Theresa May in questi giorni aveva cercato di calmare le acque agitate del partito conservatore, aspettate di vedere la dichiarazione di intenti politici prima di votare contro questo accordo. È rivolto a loro, infatti, il paragrafo che parla di confine irlandese: verranno prese in considerazione «misure facilitative e tecnologie» che consentano di evitare il ritorno a un confine fisico. Una formulazione che riprende le parole stesse usate dai brexiteers e che, nelle intenzioni della premier, dovrebbe far cambiare idea a molti parlamentari che le hanno voltato spalle. Si vedrà, le prime reazioni non sono incoraggianti per il governo.

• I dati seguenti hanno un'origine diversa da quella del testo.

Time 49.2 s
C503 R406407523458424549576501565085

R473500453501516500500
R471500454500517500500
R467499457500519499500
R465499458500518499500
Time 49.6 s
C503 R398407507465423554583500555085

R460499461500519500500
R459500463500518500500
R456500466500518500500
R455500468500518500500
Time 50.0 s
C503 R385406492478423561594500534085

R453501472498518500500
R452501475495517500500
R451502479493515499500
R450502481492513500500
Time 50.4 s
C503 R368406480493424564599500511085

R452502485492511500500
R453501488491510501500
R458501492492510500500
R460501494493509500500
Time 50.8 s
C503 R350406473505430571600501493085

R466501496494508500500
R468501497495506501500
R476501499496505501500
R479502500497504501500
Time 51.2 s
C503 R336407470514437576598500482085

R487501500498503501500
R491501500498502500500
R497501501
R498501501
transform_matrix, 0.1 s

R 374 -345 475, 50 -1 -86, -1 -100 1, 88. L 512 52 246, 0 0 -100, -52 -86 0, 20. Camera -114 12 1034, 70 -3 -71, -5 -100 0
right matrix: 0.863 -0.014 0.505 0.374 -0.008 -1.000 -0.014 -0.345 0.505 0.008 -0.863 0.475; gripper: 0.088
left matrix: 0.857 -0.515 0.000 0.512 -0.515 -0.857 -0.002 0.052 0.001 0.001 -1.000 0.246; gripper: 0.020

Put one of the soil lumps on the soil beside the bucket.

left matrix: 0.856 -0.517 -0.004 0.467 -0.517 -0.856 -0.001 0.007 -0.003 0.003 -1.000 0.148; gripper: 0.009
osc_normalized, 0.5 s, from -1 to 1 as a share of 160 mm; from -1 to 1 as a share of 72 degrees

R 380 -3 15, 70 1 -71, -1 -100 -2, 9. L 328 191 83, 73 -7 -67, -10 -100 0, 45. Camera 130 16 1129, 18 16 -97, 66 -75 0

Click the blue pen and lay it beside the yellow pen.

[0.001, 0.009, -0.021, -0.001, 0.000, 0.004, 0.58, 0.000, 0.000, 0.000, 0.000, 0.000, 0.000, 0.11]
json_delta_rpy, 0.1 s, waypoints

«L'accordo giusto per il Regno Unito, che attua il referendum del 2016», l'ha definito la May. Ventisei pagine di insulsaggini, è la voce di Corbyn, che potrebbero essere state scritte 2 anni fa. Oltre ad affrontare il tema del confine, la dichiarazione contiene il proposito di stabilire un'area di libero scambio per i beni, che faccia leva sulla cooperazione reciproca in campo doganale e normativo. Cioè il definitivo abbandono da parte di Theresa May di un'area di libero scambio tra l'Europa e il Regno Unito, basata su regole comuni, che avrebbe in pratica mantenuto Londra all'interno del mercato comune. Si fa poi riferimento al fatto che «sarà migliorata la singola area doganale contenuta» nell'accordo tecnico, la famigerata clausola di backstop che scatterà a partire da fine 2020, non dovesse essere trovata un'alternativa a un confine fisico in Irlanda. Il punto è controverso, potrebbe significare che Londra non sarà libera di stringere nuovi accordi commerciali con paesi extra europei: sarebbe una Brexit a metà che non consente a Londra di acquisire vantaggi competitivi e commerciali rispetto ai paesi dell'Unione, fumo negli occhi dei breexiters. Si parla poi di volontà «di esplorare la possibilità di cooperazione tra le autorità del Regno Unito e le Agenzie dell'Unione Europea» in campo farmaceutico, chimico e nell'aviazione. Un politichese mellifluo che rivela l'ammorbidimento di Bruxelles a favore di una collaborazione con Londra in questi campi. Così come sulla sicurezza e sulla gestione e lo scambio dei dati informatici.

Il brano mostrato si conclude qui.